0.3722 - 0.3470i, 0.0449 - 0.2985i, -0.7595 - 0.1346i, -1.2782 + 0.1877i; ...
-0.8256 + 0.5255i, -0.5318 - 0.0624i, -0.5467 - 0.4118i, 0.0772 + 0.9888i];
y = [0.1037 + 0.1302i; 0.3676 - 0.0198i; 0.2380 + 0.2824i; 0.0557 - 0.4222i];
re = [];
for ii = 1 : size(H,2)
nn = H(:,ii);
tt = (nn'/norm(nn,'fro') * y)
re = [re tt]
end
But in Python it gives an error!
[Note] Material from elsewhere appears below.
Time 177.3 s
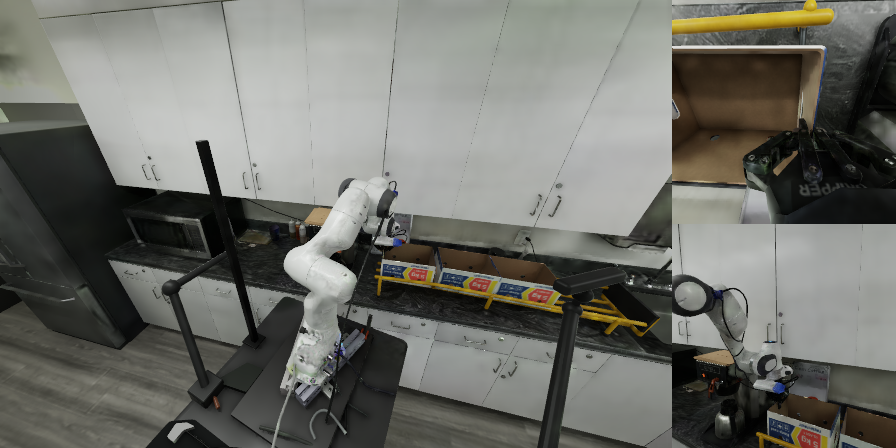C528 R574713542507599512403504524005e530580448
I gave a try as below:
import numpy as np
h = np.array([[0.0937 + 1.5453j, -0.1910 - 0.3741j, 1.4420 + 0.6273j, 0.0518 - 0.4653j],
[0.8537 + 0.9905j, -0.2910 + 0.0131j, 0.2993 - 0.5929j, 0.6426 + 0.4098j],
[0.3722 - 0.3470j, 0.0449 - 0.2985j, -0.7595 - 0.1346j, -1.2782 + 0.1877j],
[-0.8256 + 0.5255j, -0.5318 - 0.0624j, -0.5467 - 0.4118j, 0.0772 + 0.9888j]])
y = np.array([[0.1037 + 0.1302j], [0.3676 - 0.0198j], [0.2380 + 0.2824j], [0.0557 - 0.4222j]])
n = 3
re= np.zeros((1, 4), dtype=np.complex)
for ii in range(n):
re[:, ii] = ((np.linalg.pinv(h[:, ii])).transpose() / (np.linalg.norm(np.linalg.pinv(h[:, ii]), 'fro'))).dot(y)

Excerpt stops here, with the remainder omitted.